SingleStore Managed Service

ALTER PIPELINE

The ALTER PIPELINE clause changes an existing pipeline’s configuration.

Syntax
ALTER PIPELINE pipeline_name
  [SET
    [OFFSETS
      [EARLIEST | LATEST | json_source_partition_offset]
    ]
    [BATCH_INTERVAL milliseconds]
    [MAX_PARTITIONS_PER_BATCH max_partitions_per_batch]
    [RESOURCE POOL pool_name]
    [TRANSFORM ('uri', ['executable', 'arguments [...]'])]
  ]
  [(ENABLE|DISABLE) OUT_OF_ORDER OPTIMIZATION]
  [RELOAD TRANSFORM]
  [DROP {FILE 'filename' | PARTITION 'partition_id' | ORPHAN FILES}]
  [FIELDS | COLUMNS]
    [TERMINATED BY 'string'
      [[OPTIONALLY] ENCLOSED BY 'char']
      [ESCAPED BY 'char']
    ]
  [LINES
    [STARTING BY '<string>']
    [TERMINATED BY '<string>']
  ]

Each of the clauses in a ALTER PIPELINE statement are described below.

ALTER PIPELINE SET

You can set a pipeline’s offsets, transform, batch interval, or max partitions per batch by using the SET clause.

ALTER PIPELINE SET OFFSETS

A pipeline’s current starting offset can be altered by using the SET OFFSETS clause.
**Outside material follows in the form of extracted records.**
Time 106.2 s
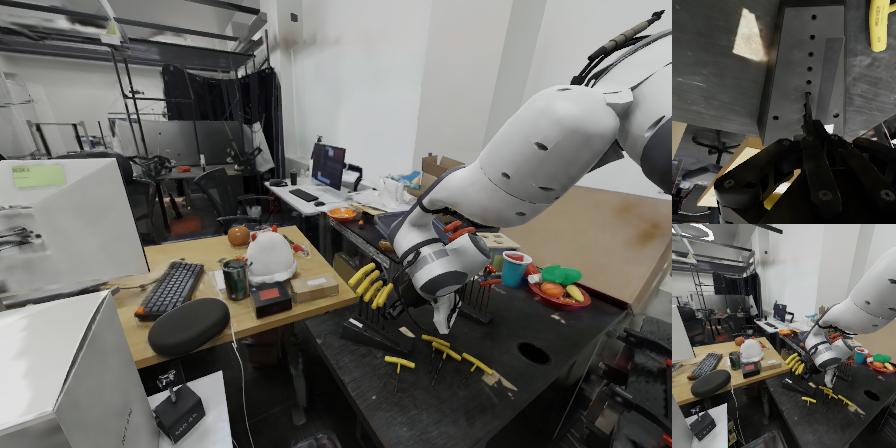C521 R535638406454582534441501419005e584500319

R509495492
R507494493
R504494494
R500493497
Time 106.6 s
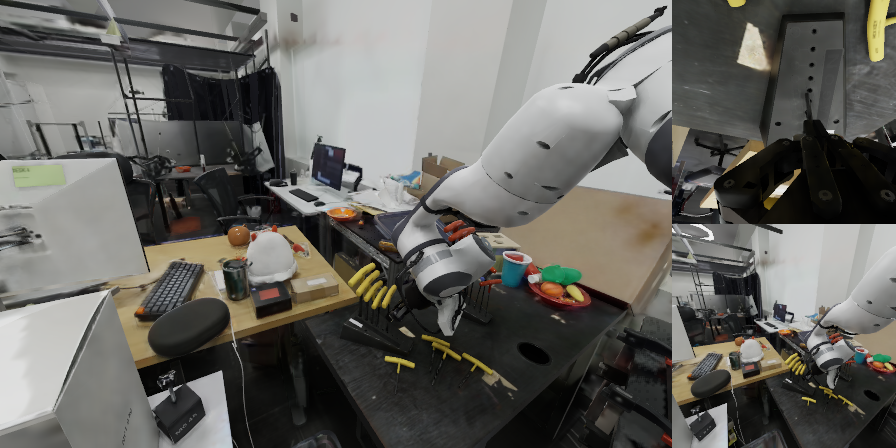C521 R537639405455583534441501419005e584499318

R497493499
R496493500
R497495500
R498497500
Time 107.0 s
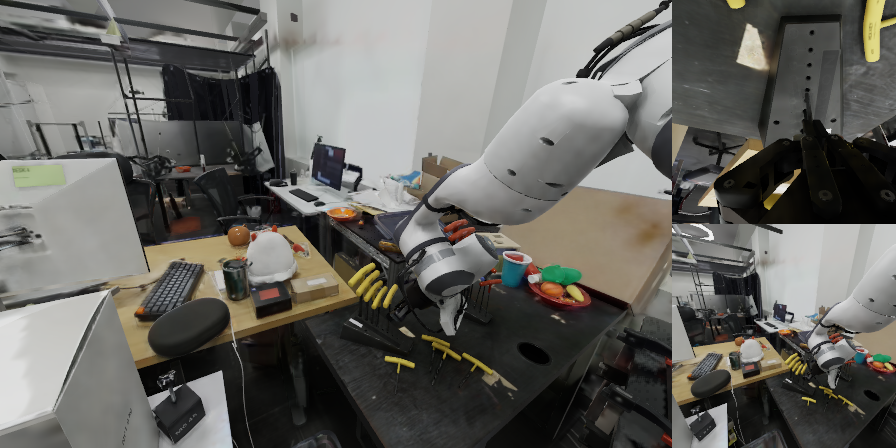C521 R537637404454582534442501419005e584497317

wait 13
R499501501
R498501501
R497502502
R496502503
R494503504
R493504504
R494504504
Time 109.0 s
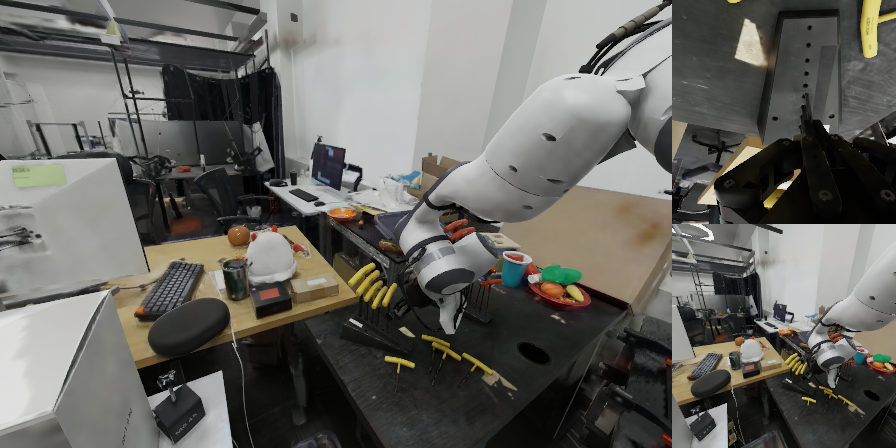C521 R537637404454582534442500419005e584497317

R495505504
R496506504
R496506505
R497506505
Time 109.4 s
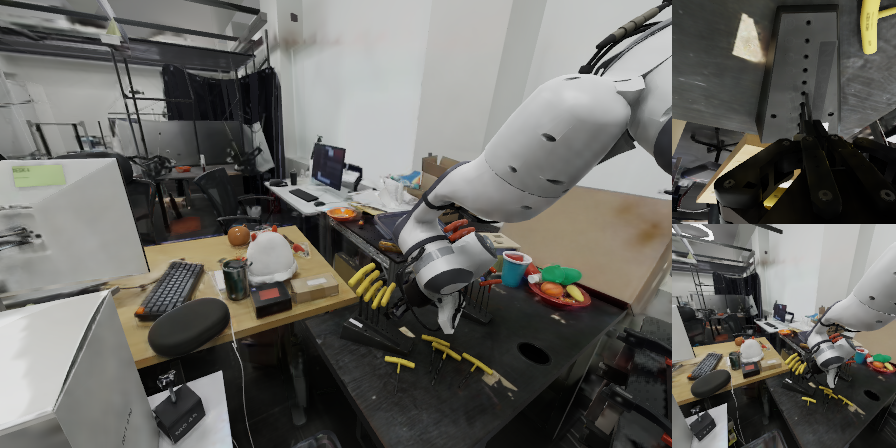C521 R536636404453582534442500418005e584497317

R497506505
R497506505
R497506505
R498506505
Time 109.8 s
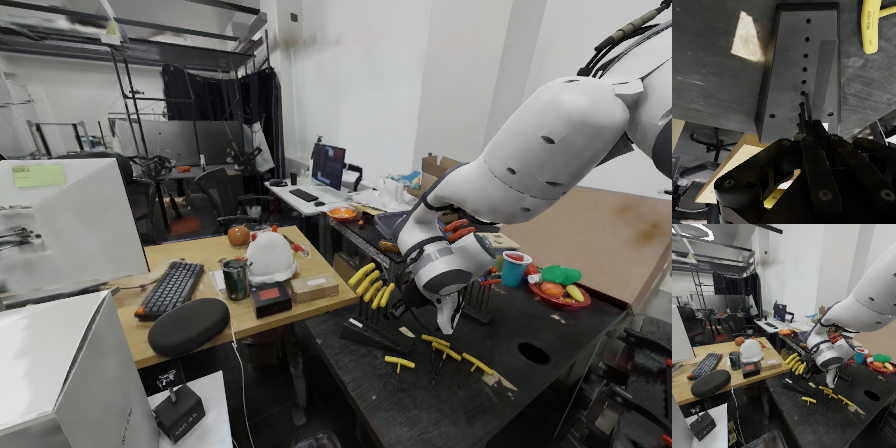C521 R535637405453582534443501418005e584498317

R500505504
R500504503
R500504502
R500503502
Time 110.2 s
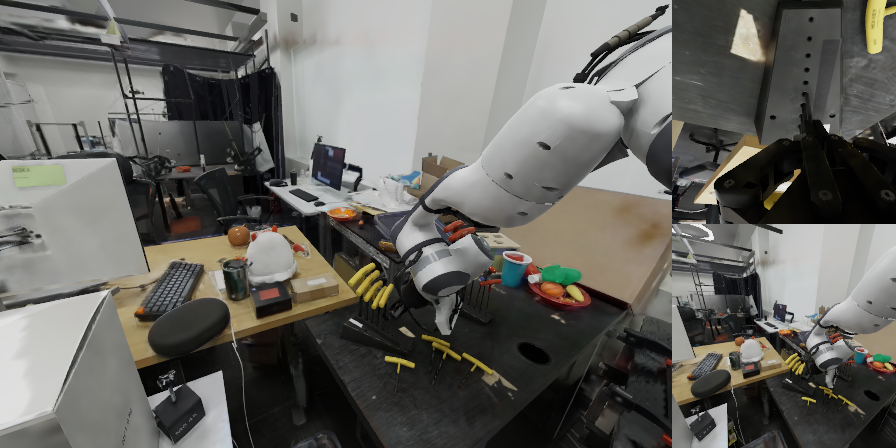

When a new offset is set, the pipeline will begin extracting data from the specified offset, regardless of any previous offsets that have or have not been extracted. There are three offset options:

SET OFFSETS EARLIEST: Configures the pipeline to start reading from the earliest (or oldest) available offset in the data source. For example,

ALTER PIPELINE mypipeline SET OFFSETS EARLIEST;

SET OFFSETS LATEST: Configures the pipeline to start reading from the latest (or newest) available offset in the data source. For example,

ALTER PIPELINE mypipeline SET OFFSETS LATEST;

SET OFFSETS '{"<source-partition>": <partition-offset>}': Configures the pipeline to start reading from specific data source partitions and offsets. When you manually specify which source partition and offset to start extracting from, there are a few important things to consider:

  • If the data source has more partitions than are specified in the JSON string, only data from the specified offsets will be extracted. No new offsets from the other partitions will be extracted.
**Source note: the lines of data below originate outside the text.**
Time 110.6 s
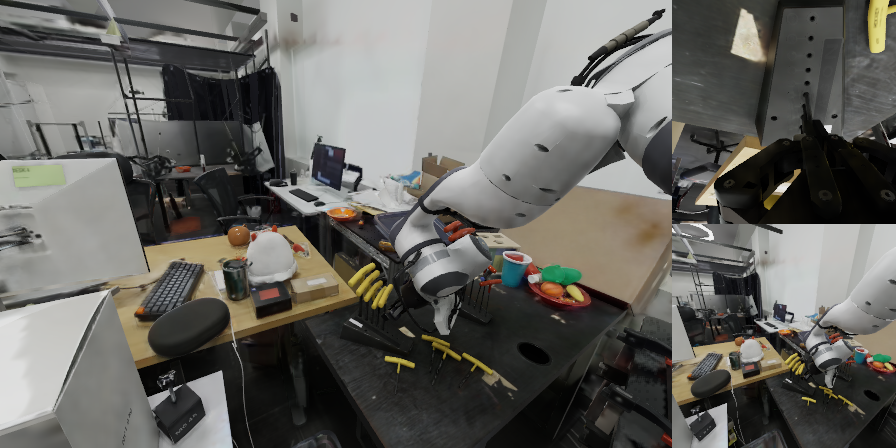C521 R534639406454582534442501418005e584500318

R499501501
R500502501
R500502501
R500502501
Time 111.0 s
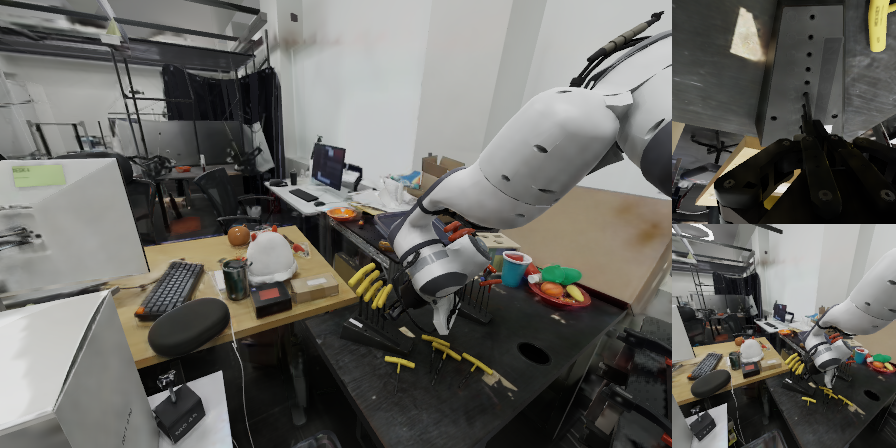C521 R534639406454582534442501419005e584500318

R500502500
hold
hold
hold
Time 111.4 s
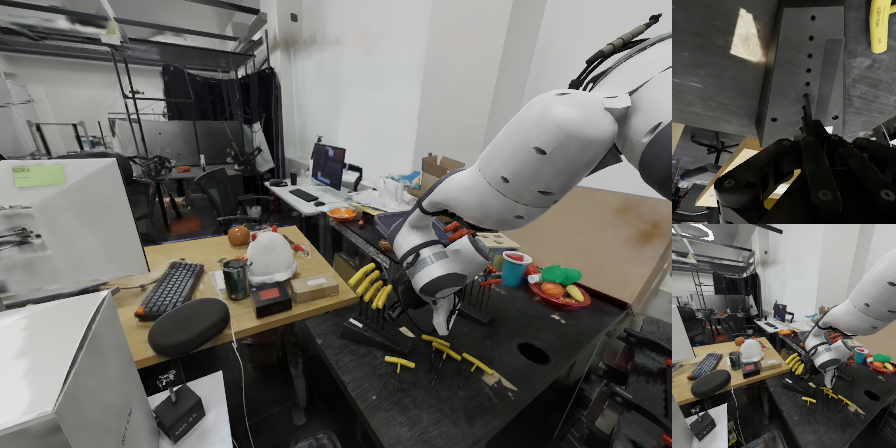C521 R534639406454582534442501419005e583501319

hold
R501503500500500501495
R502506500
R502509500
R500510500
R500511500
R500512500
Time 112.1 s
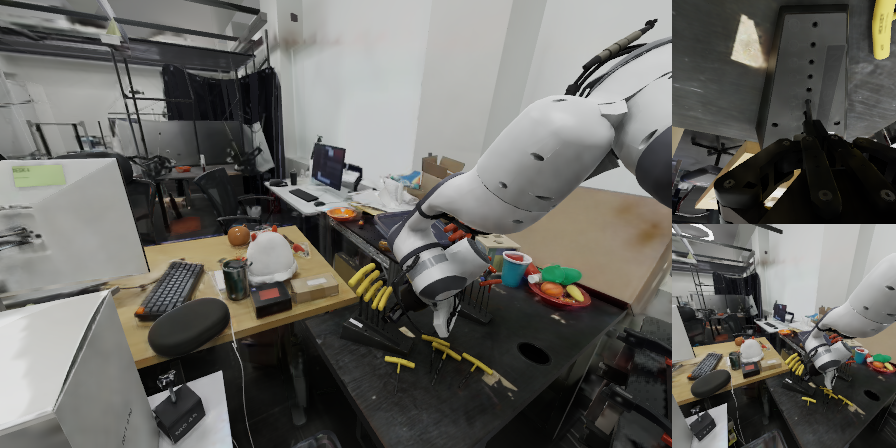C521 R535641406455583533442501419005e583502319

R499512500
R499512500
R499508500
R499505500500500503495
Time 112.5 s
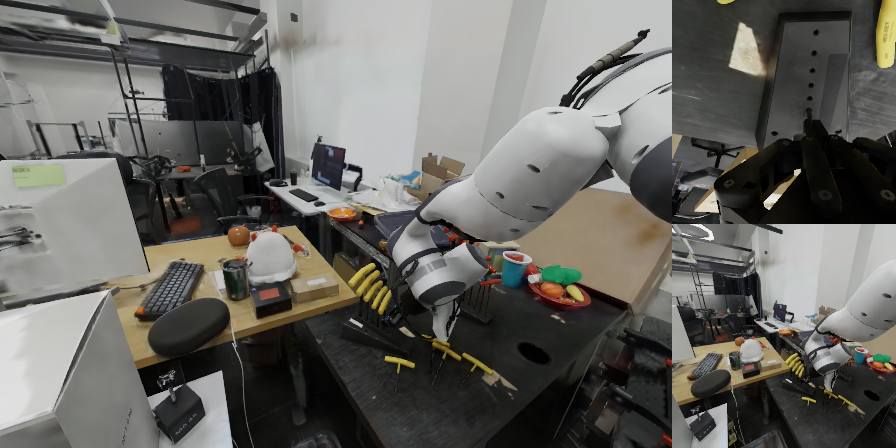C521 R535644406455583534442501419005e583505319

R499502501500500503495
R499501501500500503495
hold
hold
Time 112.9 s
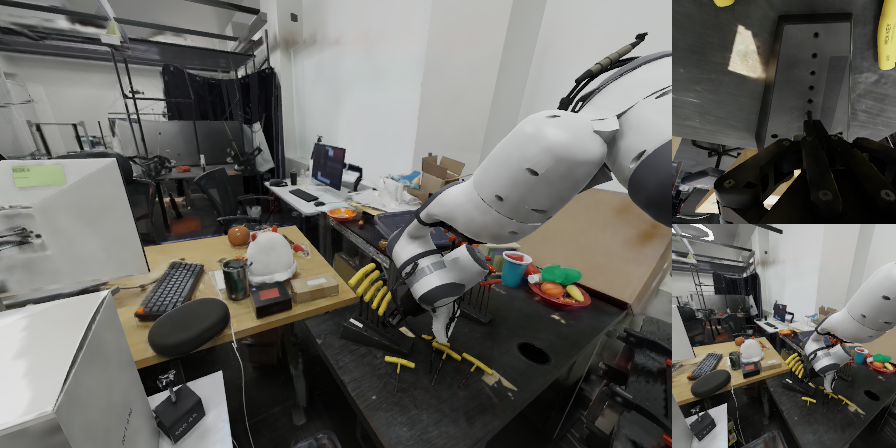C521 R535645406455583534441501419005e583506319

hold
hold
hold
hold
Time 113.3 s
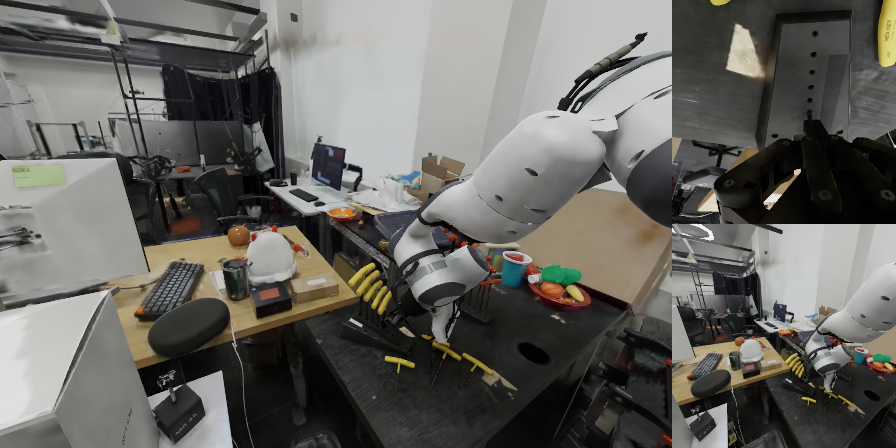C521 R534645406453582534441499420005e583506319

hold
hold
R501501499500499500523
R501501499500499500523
  • If the specified source partition doesn’t exist, no data will be extracted and no errors will appear. However, the partition will be present in a row of the information_schema.PIPELINES_CURSORS table with its EARLIEST_OFFSET and LATEST_OFFSETcolumns set to NULL.

In the following example, the data source has two partitions with IDs of 0 and 1, and the pipeline will start reading from offset 100 in both partitions.

ALTER PIPELINE mypipeline SET OFFSETS '{"0":100,"1":100}';
ALTER PIPELINE SET BATCH_INTERVAL

You can alter the batch interval for an existing pipeline by using the SET BATCH_INTERVAL clause. A batch interval is the amount of time (in milliseconds) that the pipeline waits before checking the data source for new data, once all of the existing data has been loaded from the data source. The syntax for setting a batch interval is identical to the BATCH_INTERVAL syntax that is used when creating a new pipeline.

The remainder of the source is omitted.